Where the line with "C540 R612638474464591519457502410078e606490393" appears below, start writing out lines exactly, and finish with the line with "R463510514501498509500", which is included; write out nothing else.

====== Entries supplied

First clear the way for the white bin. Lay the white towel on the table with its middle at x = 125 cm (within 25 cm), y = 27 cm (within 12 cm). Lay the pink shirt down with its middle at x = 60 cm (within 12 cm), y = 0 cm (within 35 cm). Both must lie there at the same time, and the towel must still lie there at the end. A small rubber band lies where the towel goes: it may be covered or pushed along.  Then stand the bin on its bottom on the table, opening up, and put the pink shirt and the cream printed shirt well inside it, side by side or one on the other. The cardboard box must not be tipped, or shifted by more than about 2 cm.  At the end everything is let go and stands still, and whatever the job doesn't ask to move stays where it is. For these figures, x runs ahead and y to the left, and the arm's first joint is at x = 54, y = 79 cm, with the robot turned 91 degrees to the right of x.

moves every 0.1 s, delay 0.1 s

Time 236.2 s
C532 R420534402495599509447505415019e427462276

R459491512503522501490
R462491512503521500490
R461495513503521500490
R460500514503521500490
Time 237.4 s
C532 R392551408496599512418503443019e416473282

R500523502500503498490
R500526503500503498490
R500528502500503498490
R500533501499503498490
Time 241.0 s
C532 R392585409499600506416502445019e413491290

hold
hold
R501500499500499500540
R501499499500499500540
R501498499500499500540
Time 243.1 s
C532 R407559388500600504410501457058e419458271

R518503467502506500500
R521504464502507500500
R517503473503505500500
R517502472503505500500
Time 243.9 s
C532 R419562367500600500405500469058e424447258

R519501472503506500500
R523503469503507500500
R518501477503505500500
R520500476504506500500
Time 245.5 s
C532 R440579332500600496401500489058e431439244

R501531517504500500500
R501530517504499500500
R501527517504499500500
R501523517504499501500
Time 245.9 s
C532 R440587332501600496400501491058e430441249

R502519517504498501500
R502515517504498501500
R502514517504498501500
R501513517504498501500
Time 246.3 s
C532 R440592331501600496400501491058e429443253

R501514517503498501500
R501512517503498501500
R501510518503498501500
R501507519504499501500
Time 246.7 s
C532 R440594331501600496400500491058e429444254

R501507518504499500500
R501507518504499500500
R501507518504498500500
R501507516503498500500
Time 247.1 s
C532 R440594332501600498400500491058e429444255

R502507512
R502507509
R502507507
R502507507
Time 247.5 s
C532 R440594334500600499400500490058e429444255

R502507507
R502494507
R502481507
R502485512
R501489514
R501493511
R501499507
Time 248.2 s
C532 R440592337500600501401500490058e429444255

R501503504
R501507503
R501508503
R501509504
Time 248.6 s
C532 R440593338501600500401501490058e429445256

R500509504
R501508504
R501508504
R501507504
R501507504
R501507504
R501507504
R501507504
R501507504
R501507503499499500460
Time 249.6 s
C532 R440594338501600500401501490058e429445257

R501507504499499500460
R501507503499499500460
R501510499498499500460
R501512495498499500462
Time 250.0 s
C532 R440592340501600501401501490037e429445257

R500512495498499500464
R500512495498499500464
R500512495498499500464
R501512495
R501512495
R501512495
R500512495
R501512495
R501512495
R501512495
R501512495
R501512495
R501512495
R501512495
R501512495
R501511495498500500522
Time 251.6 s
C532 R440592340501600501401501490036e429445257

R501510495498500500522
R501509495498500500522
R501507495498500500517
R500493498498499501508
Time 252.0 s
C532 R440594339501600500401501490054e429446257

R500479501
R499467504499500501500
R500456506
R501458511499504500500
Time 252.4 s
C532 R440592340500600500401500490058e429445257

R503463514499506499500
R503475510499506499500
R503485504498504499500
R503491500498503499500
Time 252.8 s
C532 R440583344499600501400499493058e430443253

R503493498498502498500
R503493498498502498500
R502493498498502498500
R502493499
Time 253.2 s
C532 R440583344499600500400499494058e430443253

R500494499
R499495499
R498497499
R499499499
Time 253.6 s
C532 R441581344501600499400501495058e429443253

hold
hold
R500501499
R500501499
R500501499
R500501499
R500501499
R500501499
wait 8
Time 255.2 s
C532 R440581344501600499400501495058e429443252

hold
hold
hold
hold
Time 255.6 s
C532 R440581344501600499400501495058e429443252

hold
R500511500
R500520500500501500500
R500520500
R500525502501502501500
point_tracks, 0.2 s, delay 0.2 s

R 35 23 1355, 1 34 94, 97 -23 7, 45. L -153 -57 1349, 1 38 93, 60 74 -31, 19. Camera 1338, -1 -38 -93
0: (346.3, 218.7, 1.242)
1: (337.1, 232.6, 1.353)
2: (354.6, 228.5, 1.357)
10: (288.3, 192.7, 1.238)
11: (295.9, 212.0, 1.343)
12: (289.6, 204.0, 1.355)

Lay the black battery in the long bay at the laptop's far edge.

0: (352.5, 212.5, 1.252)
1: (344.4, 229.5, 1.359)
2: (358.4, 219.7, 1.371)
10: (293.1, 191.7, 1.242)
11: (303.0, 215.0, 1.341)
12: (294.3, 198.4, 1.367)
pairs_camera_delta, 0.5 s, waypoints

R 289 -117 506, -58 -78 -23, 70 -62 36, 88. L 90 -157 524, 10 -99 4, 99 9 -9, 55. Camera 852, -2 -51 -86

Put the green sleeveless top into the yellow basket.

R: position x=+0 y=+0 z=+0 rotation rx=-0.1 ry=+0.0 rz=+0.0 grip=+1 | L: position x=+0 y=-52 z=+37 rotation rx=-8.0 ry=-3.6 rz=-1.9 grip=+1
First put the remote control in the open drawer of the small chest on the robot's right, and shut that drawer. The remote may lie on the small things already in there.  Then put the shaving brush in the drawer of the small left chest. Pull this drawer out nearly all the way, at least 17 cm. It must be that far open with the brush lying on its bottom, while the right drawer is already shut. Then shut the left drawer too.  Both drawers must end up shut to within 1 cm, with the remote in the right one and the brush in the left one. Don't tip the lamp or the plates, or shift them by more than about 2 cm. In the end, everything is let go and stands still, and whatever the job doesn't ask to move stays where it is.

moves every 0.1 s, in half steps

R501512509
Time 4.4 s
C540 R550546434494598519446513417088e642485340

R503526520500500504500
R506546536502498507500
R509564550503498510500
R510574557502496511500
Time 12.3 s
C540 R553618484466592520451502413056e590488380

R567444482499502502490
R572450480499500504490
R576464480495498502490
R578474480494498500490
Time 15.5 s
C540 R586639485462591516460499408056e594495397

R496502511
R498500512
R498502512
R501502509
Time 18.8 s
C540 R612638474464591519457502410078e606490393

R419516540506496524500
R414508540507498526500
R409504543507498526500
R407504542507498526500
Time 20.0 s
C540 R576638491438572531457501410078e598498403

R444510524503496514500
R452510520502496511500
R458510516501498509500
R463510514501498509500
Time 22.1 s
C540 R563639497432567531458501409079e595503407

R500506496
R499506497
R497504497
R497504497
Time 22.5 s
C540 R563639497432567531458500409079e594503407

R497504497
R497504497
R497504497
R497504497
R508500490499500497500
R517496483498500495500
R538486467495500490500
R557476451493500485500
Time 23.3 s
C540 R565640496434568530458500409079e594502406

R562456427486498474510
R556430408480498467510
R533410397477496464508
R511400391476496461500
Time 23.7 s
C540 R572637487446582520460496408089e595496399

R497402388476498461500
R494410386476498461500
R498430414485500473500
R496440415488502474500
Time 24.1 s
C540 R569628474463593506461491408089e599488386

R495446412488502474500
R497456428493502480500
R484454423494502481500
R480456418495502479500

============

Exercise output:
C540 R612638474464591519457502410078e606490393

R419516540506496524500
R414508540507498526500
R409504543507498526500
R407504542507498526500
Time 20.0 s
C540 R576638491438572531457501410078e598498403

R444510524503496514500
R452510520502496511500
R458510516501498509500
R463510514501498509500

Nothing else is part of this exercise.